Marquez Monthly Community Meeting
The Marquez Community Meeting occurs on the fourth Thursday of each month. Meetings are held on Zoom.
Next meeting: April 28, 2022
March 31, 2022
Attendees:
TSC:
- Willy Lulciuc, Co-creator of Marquez
- Michael Collado, Staff Engineer, Astronomer
- Julien Le Dem, Chief Architect, Astronomer
- Peter Hicks, Senior Engineer, Astronomer
And:
- Ross Turk, Sr. Director of Community, Astronomer
- Minkyu Park, Senior Engineer, Astronomer
- John Thomas, Support Engineer, Astronomer
- Michael Robinson, Developer Relations Engineer, Astronomer
- Howard Yoo, Staff Product Manager, Astronomer
Agenda:
- Website update
- Backlog and roadmap discussion
- Open discussion
Meeting:
- Zoom recording
- Passcode: !4gq*v01
Notes:
Announcements [Michael R.]
- Marquez stickers are now available: https://www.astronomer.io/datakin-swag
- Willy and Julien gave a talk on OpenLineage, Airflow and Marquez at Data Council Austin on March 23
- The project's Github star count stands at 983. Have you starred the project yet?
- 1k stars are a requirement for graduation status from the LFAI. The project is nearing completion of all requirements, so formal application will be possible soon.
Website [Ross]
- The project now has a new website.
- Appropriately, it's an open-source project; PRs are welcome.
- Tech: Gatsby, Github Projects
- Dev: run
yarn deploy
to work on it - Plans: blog page. Proposals for posts welcome.

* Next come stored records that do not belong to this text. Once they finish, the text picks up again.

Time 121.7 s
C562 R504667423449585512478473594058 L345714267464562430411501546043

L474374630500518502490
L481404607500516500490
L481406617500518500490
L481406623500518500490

Post in Slack or open a PR.
Backlog and roadmap [Willy]
- Issue: currently, PRs are driven by a small team (e.g., Peter's view for dataset version's, Pawel's lifecycle PR)
- How to get the broader community involved? Want people to have more input/control over the issues we take up.
- Solution: Github's Roadmap feature. Milestones and releases visible there. Choose Marquez on the Projects tab.
- Process: review issues on monthly basis, move to roadmap, then release.
- Question from Howard about how to propose new features
- Follow-up work: discussion of how to prioritize issues; documentation needed about how to label new issues (e.g., as "features")
- Comment from Michael C.: it's possible to add new columns to the roadmap, in addition to new issues.
Open discussion
- Michael C.: please note issue #1928: supporting job grouping and hierarchy.
- Problem: the project does not track parent/child job relationships, despite this nomenclature being used in OpenLineage to describe related jobs.
- Proposal: a
parent_job_id
column should be added to the jobs table and to the runs table, both being uuids.
- Michael R.: please note that the meeting typically takes place on the 4th Thursday of each month.
February 24, 2022
Attendees:
TSC:
- Willy Lulciuc, Co-creator of Marquez
- Michael Collado, Staff Engineer, Datakin
And:
- Minkyu Park, Senior Engineer, Datakin
- Michael Robinson, Developer Relations Engineer, Datakin
- Ross Turk, VP of Marketing, Datakin
Agenda:
- Review of integrations to create runs and associate metadata with runs (replaced with OpenLineage)
- Demo: How to collect OpenLineage events with the lineage API to send metadata to Marquez
- Demo: OL Java client
- Dataset lifecycle management
- Open discussion
Meeting:
- Slides
- Zoom recording
- Passcode: Q89sjr.c
Notes:
Announcements [Willy]
- Release date of 0.21.0 is now 2/28
- Confusion in the community about which Java client to use is being addressed in OpenLineage PR #480
- We hope to have this merged for the next OL release
Integrations and OL demo [Willy]
- OL integration
- Available at openlineage.io/integration/, where you can also find instructions for installing and configuring it
- Requirements.txt needs to install airflow
- Set OpenLineage URL to local instance of Marquez
- Marquez is moving towards using a task listener to pull metadata in real time
- For now use the OL Airflow DAG
- You can still use the OL backend; there are limitations there, however
- Spark integration
When doing the Spark submit command you need to provide configuration - specify the extra listener (thanks to Michael C for his work on this)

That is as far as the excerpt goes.